You may want a raise, but are you ready for one?


Here are some dos and don’ts for when you’re ready to negotiate your next pay raise:


DO your homework

Be prepared to communicate how you bring value to the entire company. Do your research, keeping in mind how long you’ve been with the company, your performance there, and the company’s size.


DO pick the right timing (for yourself and the company)

Wait at least six months to one year in a role before planning to negotiate. This way, you’ve had time to prove you’re an asset to the company. It might be the right time for a raise for several reasons; maybe you’ve taken on greater responsibility, exceeded targets, or received an attractive new job offer elsewhere. If your company is facing financial hardships, belongs to a declining industry, or is in a hiring freeze, hold off from negotiation if you can. 

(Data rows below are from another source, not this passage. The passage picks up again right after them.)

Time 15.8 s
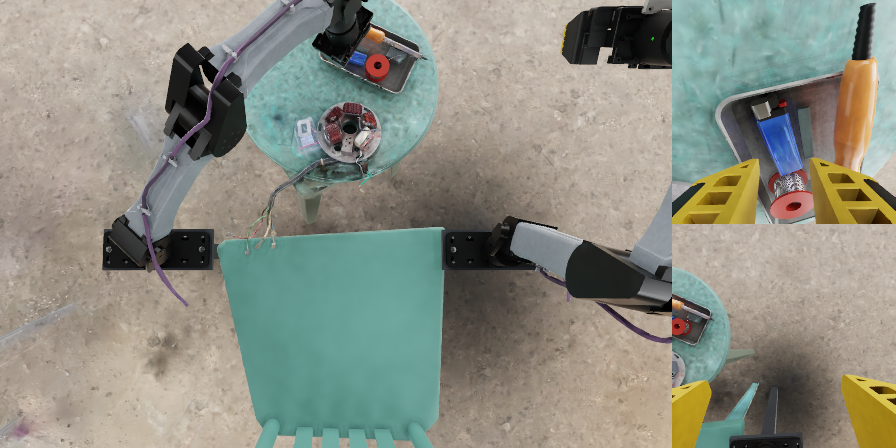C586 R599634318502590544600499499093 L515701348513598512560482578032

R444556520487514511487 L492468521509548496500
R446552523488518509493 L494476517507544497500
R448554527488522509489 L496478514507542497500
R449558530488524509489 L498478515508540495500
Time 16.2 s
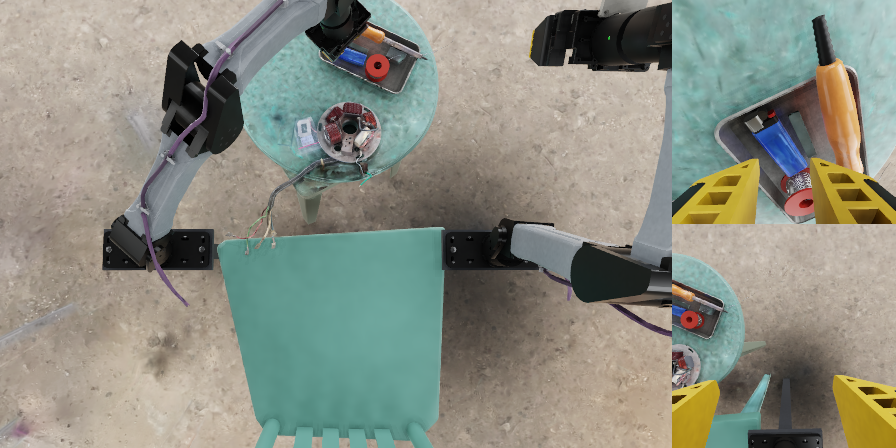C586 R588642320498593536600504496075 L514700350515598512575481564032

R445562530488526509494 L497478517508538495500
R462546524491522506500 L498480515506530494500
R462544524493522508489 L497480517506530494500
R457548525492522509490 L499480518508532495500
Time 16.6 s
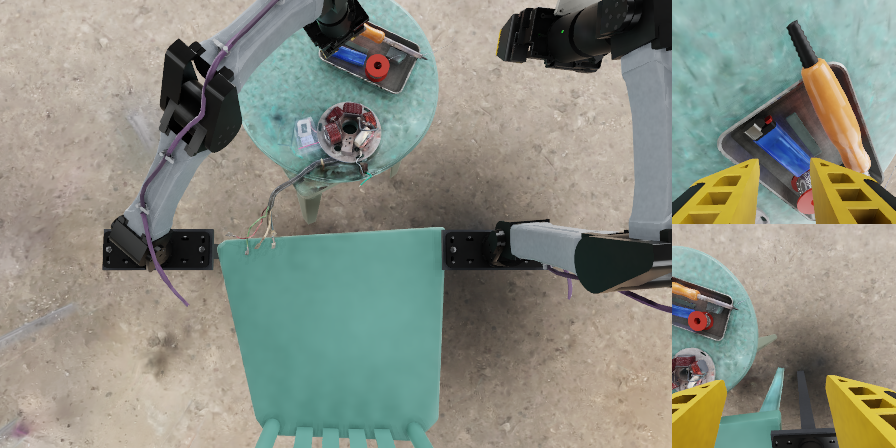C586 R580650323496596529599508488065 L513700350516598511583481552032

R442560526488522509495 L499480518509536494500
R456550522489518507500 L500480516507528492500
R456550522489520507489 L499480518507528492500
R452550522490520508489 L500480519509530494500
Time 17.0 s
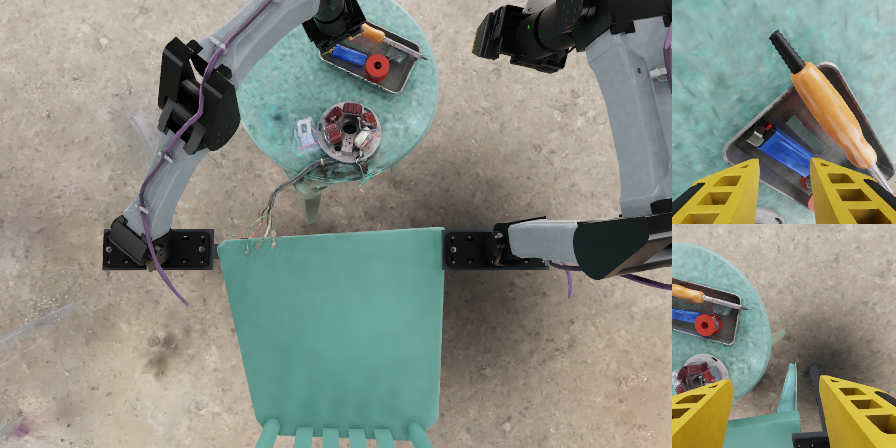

Consider your employer’s schedule too. Ask your boss to set up a time that works for them to discuss a potential raise. Don’t blindside them; they need time to prepare too.


DO be confident

If you are ready for a raise, show confidence. Spell out why you’ve earned it. Analyze, show the math, and provide evidence measuring the value you’ve brought to the team that makes you worthy of a pay increase. 


DO follow up

Follow up with your employer, showing appreciation for their discussion with you regardless of the outcome. You’ve spent the effort illustrating why you deserve a raise–continue to prove it. If you want another pay bump in the future, continue to show respect to your employer. 


Little things like communication and politeness go a long way in sustaining your job and salary growth while maintaining a healthy relationship with your employer.


DON’T lie

If you are being realistic, your boss will probably see eye to eye with you. Don’t lie or attempt to negotiate to see how high you can raise your pay. Boast about your experiences and achievements without embellishing them. Your boss eventually finds out if you’re being dishonest. If you think there could be room for better compensation–ask!


DON’T sell yourself short

Show your employer that you believe in yourself. Don’t downplay your achievements and abilities. They will give you a raise if they think the return on investment is worth it.


DON’T overstep boundaries

Remember that you are asking your employer for this, so do it respectfully. If they turn you down, don’t complain. Stay calm and put your best foot forward. Perhaps there will be other opportunities. It doesn’t hurt to have a contingency plan. Worst-case scenario, you learn from it by asking a few questions:


  • What factors are contributing to this decision?
  • How can I work towards this raise in the future?
  • When should I report back (or try again)?


Knowing you’re ready for a raise is a great place to start when negotiating one. Be professional, show respect, and prepare. Soon enough, you’ll arrange your next one–good luck!